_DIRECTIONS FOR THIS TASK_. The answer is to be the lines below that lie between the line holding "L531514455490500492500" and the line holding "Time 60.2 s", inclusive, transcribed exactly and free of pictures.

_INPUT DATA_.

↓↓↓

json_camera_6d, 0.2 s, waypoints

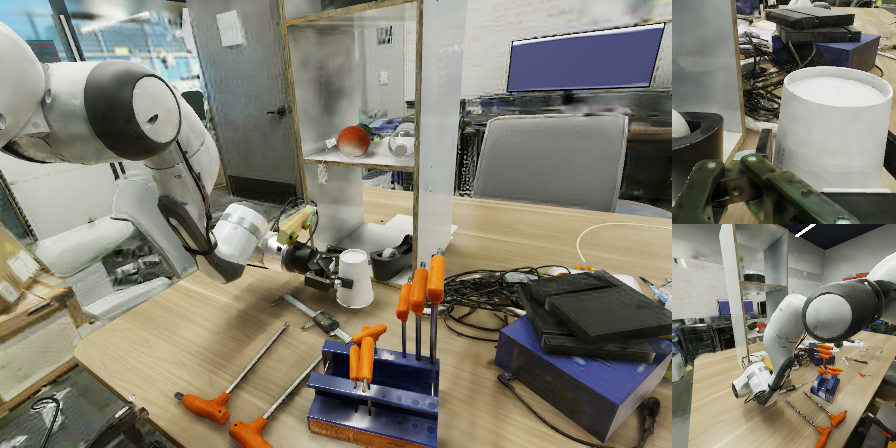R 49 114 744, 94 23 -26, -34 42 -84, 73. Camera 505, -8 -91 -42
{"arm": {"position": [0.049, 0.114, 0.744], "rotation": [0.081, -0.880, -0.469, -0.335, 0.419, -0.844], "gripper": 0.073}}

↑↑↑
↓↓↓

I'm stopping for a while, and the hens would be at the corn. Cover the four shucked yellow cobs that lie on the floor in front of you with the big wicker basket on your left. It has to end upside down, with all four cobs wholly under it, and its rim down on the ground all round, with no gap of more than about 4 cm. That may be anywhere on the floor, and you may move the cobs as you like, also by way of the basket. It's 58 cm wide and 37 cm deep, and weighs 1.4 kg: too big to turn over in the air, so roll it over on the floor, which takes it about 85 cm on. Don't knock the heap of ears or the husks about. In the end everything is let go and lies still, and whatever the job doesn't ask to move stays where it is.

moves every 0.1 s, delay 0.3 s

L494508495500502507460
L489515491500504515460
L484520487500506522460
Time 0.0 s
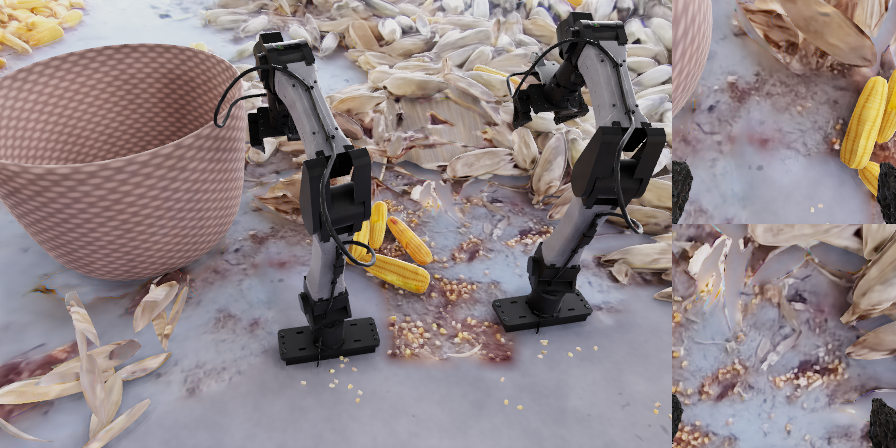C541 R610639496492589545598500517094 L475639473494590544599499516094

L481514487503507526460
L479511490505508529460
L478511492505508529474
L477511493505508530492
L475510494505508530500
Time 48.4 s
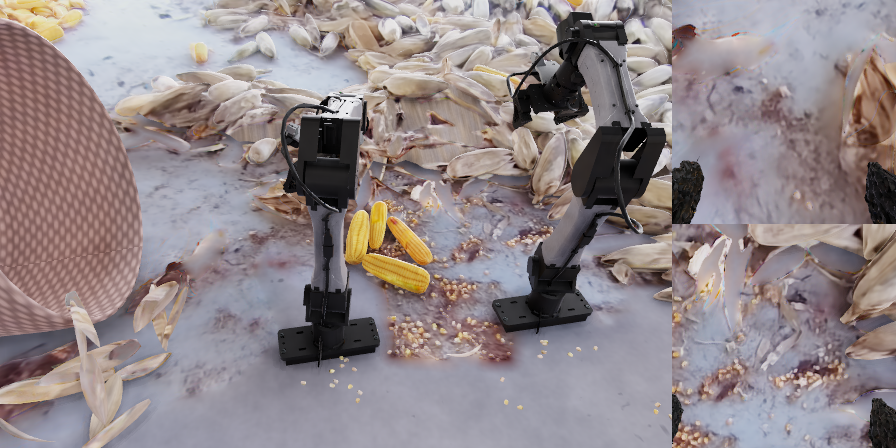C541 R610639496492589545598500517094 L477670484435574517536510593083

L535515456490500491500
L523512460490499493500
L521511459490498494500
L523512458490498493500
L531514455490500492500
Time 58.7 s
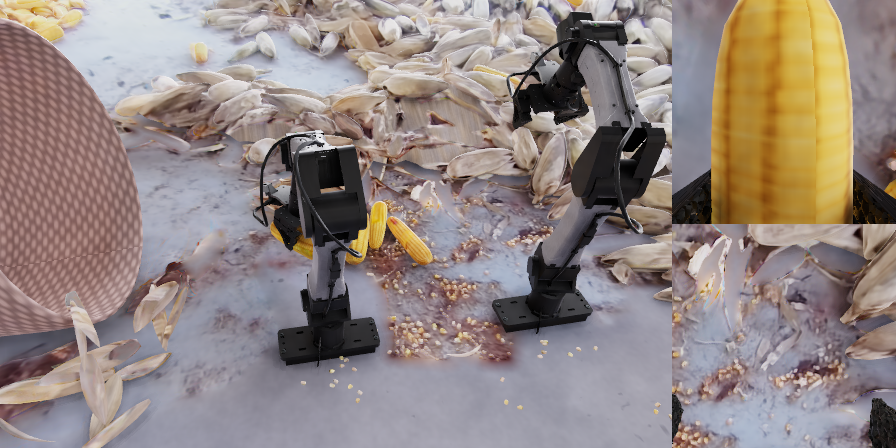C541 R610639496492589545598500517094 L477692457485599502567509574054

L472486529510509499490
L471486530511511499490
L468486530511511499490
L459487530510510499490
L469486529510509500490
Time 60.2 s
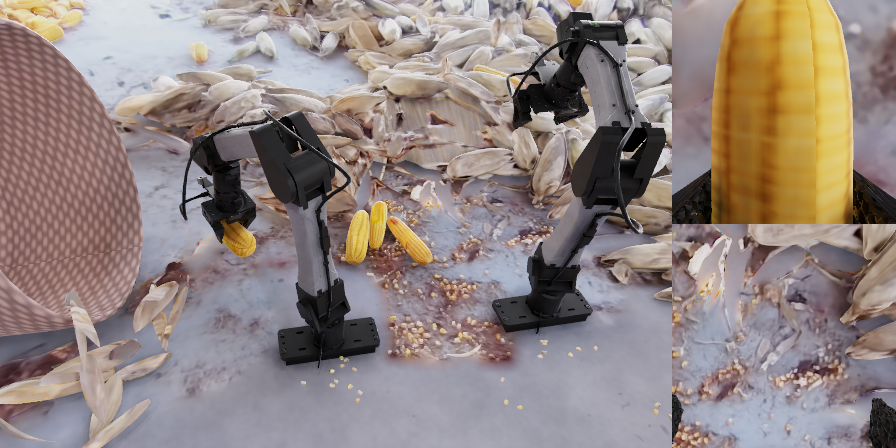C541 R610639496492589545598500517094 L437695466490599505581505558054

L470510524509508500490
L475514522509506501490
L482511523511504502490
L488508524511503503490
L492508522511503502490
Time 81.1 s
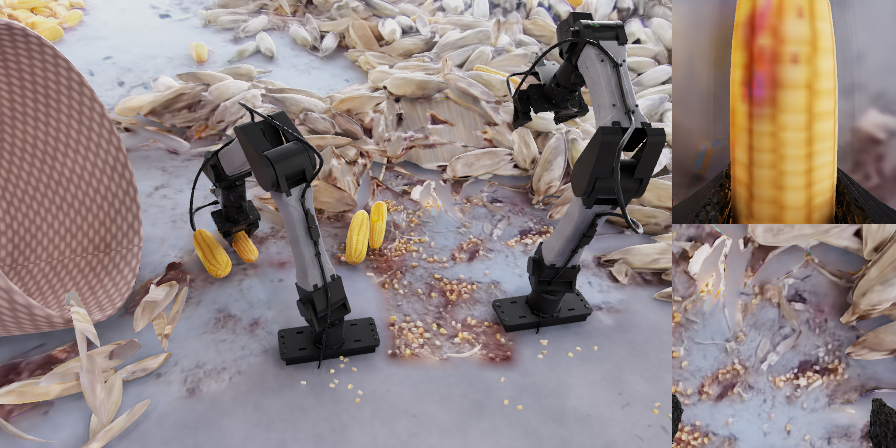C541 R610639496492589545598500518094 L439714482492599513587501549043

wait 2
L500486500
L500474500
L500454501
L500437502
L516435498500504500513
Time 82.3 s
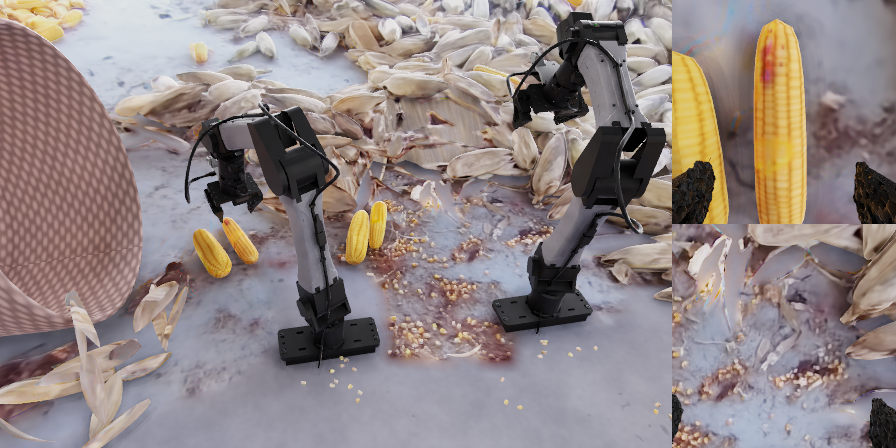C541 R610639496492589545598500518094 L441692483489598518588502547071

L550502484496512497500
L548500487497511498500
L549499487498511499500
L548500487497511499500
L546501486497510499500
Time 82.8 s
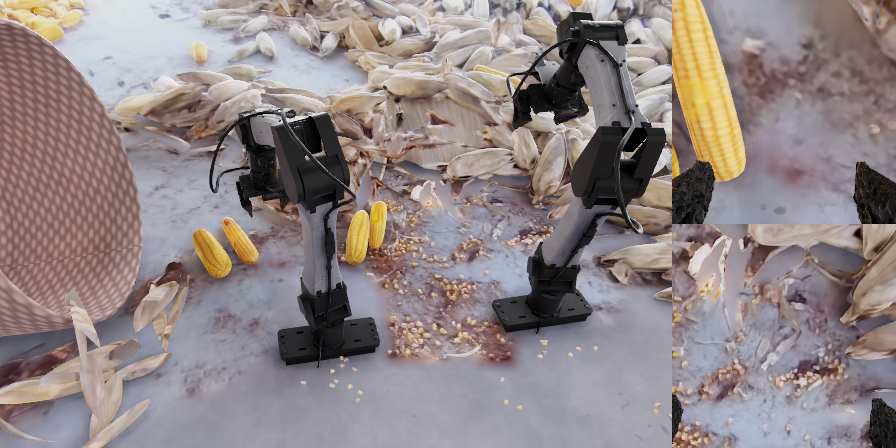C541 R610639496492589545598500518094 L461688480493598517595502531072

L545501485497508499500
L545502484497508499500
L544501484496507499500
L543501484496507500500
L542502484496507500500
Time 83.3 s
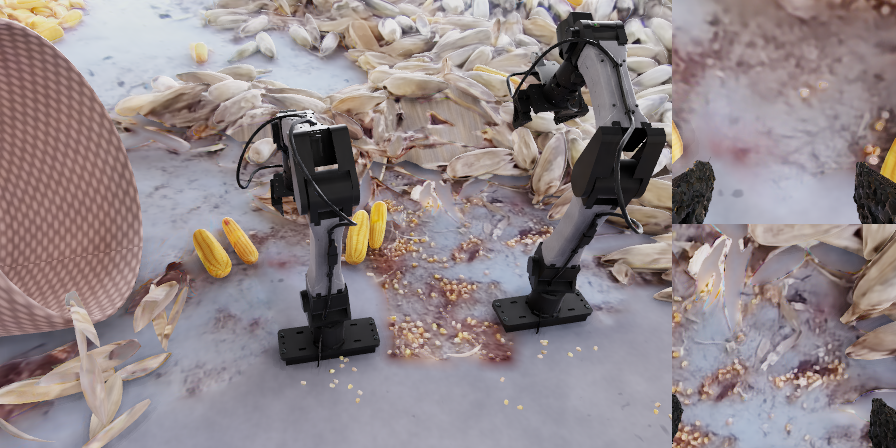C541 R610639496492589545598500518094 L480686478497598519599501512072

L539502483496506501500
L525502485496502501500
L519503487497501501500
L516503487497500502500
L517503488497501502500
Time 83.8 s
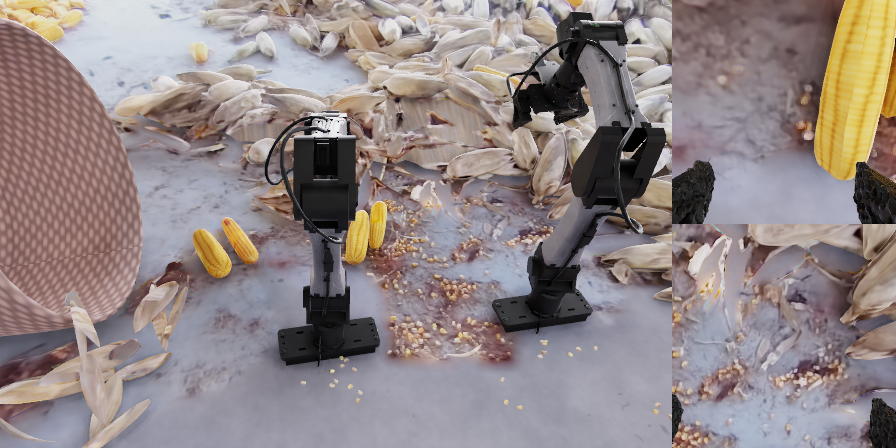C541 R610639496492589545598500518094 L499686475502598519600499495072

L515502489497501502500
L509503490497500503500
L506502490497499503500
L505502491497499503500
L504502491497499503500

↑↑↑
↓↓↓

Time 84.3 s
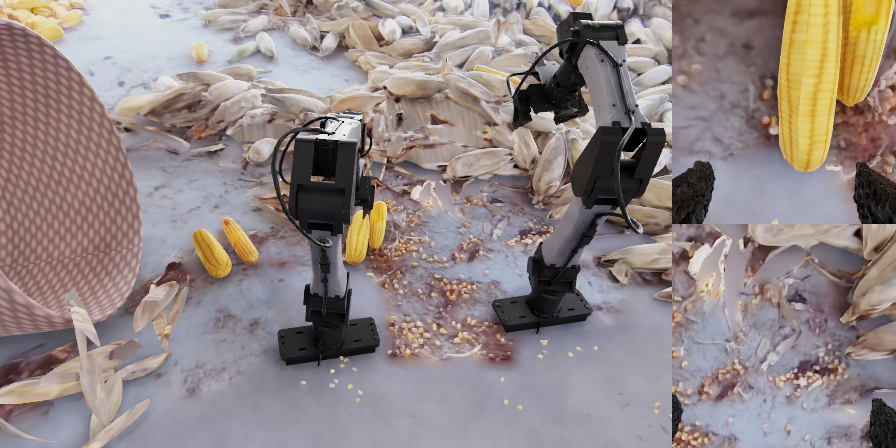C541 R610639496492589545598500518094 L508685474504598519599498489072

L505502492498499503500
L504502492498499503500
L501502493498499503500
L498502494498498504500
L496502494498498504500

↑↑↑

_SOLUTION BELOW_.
L531514455490500492500
Time 58.7 s
C541 R610639496492589545598500517094 L477692457485599502567509574054

L472486529510509499490
L471486530511511499490
L468486530511511499490
L459487530510510499490
L469486529510509500490
Time 60.2 s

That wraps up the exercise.